Water plumbing heat experiment

[Sevio]

6 minutes ago, Saturnus said:

Maybe I should mention that one of the things I noticed in the original heat exchanger design was that they have equal direction of flow, ie. the hot and cold comes the same side so that means the best you can achieve is equalization to the median.
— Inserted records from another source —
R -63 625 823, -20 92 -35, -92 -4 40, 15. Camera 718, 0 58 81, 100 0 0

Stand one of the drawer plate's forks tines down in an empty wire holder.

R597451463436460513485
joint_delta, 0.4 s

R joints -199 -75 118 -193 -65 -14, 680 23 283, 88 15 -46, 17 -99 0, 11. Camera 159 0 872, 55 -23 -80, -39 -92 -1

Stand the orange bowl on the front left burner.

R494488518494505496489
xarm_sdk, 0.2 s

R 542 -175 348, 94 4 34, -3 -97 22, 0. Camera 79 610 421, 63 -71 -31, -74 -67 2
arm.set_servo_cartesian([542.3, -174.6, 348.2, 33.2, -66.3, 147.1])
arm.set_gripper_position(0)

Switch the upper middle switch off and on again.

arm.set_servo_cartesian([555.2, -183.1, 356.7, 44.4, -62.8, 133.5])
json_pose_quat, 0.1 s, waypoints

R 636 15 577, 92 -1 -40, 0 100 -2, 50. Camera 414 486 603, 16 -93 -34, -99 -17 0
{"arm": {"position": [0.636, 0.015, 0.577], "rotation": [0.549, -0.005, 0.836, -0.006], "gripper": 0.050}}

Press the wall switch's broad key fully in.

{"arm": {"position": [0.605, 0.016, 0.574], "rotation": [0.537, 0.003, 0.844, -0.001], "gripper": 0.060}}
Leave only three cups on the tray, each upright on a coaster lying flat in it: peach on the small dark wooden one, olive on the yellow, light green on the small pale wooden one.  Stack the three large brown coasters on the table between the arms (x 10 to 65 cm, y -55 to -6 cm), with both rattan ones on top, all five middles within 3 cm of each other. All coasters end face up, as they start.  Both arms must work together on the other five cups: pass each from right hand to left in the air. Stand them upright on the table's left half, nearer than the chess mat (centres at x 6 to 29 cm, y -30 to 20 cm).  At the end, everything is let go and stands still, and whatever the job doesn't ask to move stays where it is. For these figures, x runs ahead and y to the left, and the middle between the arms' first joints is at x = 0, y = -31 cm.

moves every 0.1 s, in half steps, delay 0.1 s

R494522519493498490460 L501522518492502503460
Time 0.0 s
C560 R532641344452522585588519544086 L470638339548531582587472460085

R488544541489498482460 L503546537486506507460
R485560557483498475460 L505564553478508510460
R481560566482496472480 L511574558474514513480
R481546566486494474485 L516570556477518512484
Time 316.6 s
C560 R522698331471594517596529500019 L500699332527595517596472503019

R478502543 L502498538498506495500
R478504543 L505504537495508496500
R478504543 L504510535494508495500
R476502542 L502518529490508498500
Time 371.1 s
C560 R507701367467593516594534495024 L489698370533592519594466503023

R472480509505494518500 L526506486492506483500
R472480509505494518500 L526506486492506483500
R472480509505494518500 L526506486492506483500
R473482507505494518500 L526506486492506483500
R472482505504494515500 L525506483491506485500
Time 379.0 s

Yes, one of my earlier boilers did use a cocurrent exchanger in the cooling tank which I realized was not optimal. While Final Boiler Fantasy V does use a countercurrent heat exchanger in the cooling tank, I ended up removing the granite gas bridges and wire bridges I initially put there because it was too effective at cooling down the output water, causing the freezing protection switch to come on too often. In retrospect, I could have left them there and simply cranked up the tepidizer to counteract that, also resulting in increased throughput.

[Saturnus]

3 hours ago, Sevio said:

After letting it run for a while with the airlock doors on 10x super speed I ended up with the following results:

1. Hot cooled down to 53.9 C, Cold heated up to 55.9 C. t(delta)=53.5C+49.0C=102.5 C - t(avg) = 54.9 C (96% heat retention)
2. Hot cooled down to 49.4 C, Cold heated up to 49.3 C. t(delta)=57.5C+42.4C=99.9 C - t(avg) = 49.35 C (86% heat retention)
3. Hot cooled down to 59.5 C, Cold heated up to 54.8 C. t(delta)=47.4C+47.9C=102.7C - t(avg) = 57.15 C (100% heat retention)

 

The airlock actually give a worse overall result in my view. But may I ask how you get 47.4+47.9 to be 102.7? Shouldn't it be 95.3?

Anyway, I ran another test where I made both channels zig zag alternatively. And I increased the pressure to full 800kg/tile and let it run for 100 cycles.
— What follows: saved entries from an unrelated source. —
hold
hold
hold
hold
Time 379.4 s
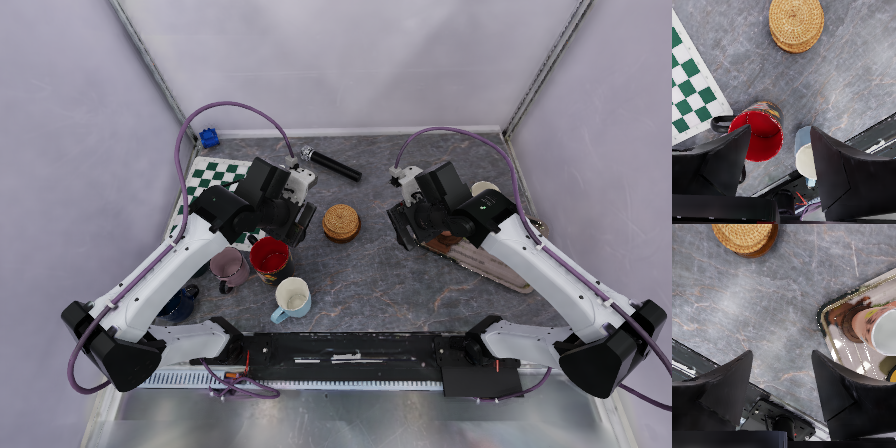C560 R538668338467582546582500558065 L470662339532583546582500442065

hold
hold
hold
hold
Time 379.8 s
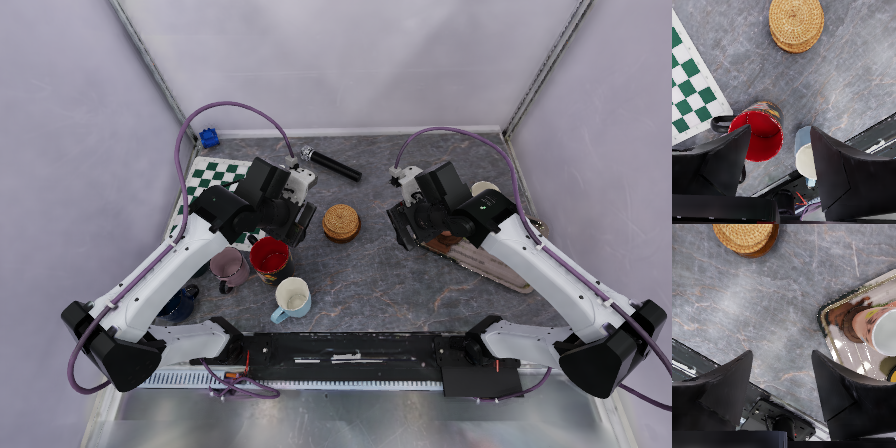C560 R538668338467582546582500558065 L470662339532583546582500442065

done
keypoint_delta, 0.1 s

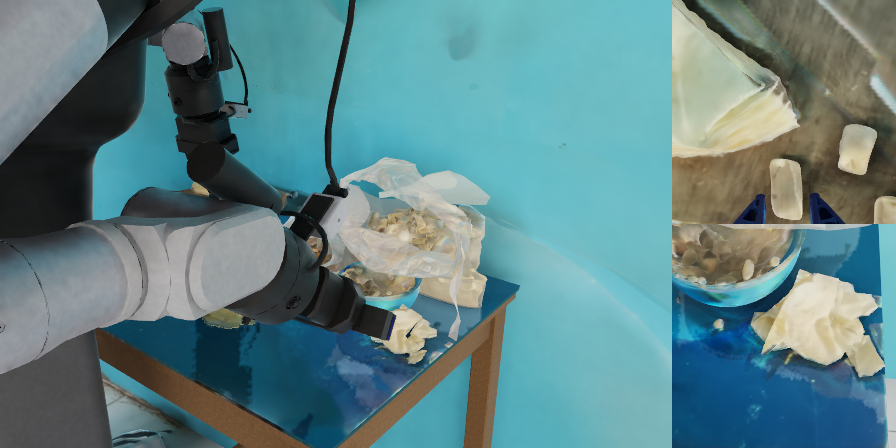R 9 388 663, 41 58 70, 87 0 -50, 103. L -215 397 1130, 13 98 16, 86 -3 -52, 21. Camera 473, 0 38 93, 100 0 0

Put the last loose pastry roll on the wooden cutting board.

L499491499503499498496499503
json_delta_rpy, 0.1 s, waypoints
1. Hot cooled down to 46.5 C, Cold heated up to 45.4 C. t(delta)=60.4C+38.3C=98.7C
2. Hot cooled down to 50.2 C, Cold heated up to 49.4 C. t(delta)=56.7C+42.5C=99.2C
3. Hot cooled down to 56.8 C, Cold heated up to 52.6 C. t(delta)=50.1C+45.7C=95.8C

The tests are pretty conclusive. Zigzag channels are far superior to straight channels, and even overcomes the heat destruction bug to be the most efficient design. Double zigzag channels does not increase efficiency. Interestingly, the straight channel was unchanged in any way but lost a tiny bit more performance over time compared to the zigzag channels by the increased water pressure. If you use straight channel, less water pressure is better. If you use zig zag channels, more water pressure is better.

ZZ_squiggly.sav

[Le0n1des]

When you maximize the pressure - you kill the heat destruction bug, which is basically - the same bug that enables to instantly cool a column of fluid by cooling only the thin top layer... With maximum pressure there is no thin top layer

[Sevio]

7 hours ago, Saturnus said:

The airlock actually give a worse overall result in my view. But may I ask how you get 47.4+47.9 to be 102.7? Shouldn't it be 95.3?
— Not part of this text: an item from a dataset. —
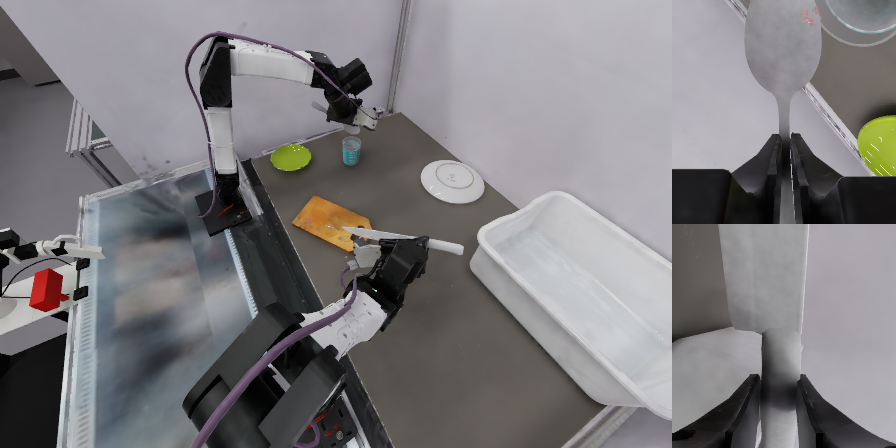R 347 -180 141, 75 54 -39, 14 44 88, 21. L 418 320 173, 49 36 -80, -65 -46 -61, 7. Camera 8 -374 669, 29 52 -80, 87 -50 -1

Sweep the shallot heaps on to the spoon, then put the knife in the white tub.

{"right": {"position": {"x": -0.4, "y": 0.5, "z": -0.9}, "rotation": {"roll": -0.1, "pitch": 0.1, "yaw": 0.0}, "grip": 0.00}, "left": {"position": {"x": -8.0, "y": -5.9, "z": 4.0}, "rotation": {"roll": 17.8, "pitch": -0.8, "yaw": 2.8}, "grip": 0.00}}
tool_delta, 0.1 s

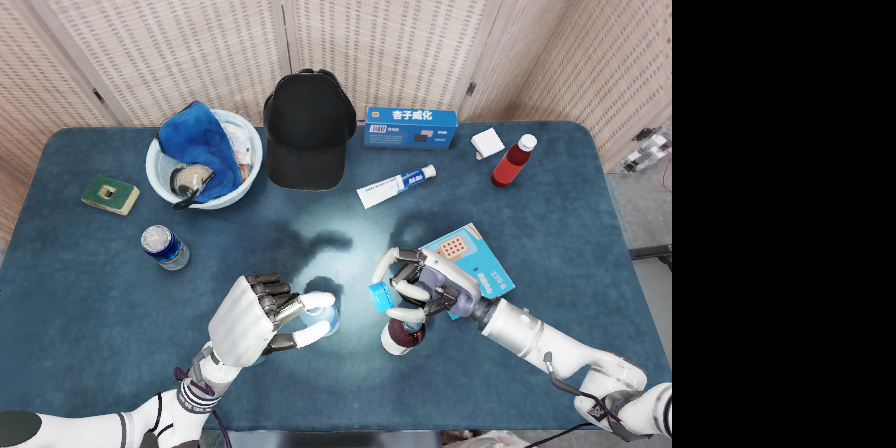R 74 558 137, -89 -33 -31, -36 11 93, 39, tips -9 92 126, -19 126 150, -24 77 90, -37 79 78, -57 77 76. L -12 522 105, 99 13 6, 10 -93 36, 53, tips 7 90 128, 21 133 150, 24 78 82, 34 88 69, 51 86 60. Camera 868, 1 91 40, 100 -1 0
I copy-pasted that list from your post and filled in the new values of my experiment, but it looks like I forgot to fill in that one value, my bad. I fixed it in the original post as well.

So how do you come to the conclusion that the airlocks give a worse overall result? Experiment 1 of my airlock test reached a temperature delta of 102.5 C and heated the cold fluid up to 55.9 C. Your version of the one-way zig zag channel reached 54.4 C for the cold fluid and while it did have a higher total temperature delta, that was entirely due to the hot fluid cooling down more than it should have due to heat destruction,

There are two reasons why I'm focusing on the heat destruction bug and the cold fluid's output temperature rather than the total temperature delta in this test setup: I'm not willing to rely on a heat exchanger that takes advantage of that heat destruction bug (it could get fixed in my perhaps optimistic expectation), and secondly the throughput of a boiler is limited by the highest possible temperature that the cold fluid can reach when it comes out.

[eggsvbacon]

Any tutorials on making a simple system for laymens who just want to have fun in clean wawa?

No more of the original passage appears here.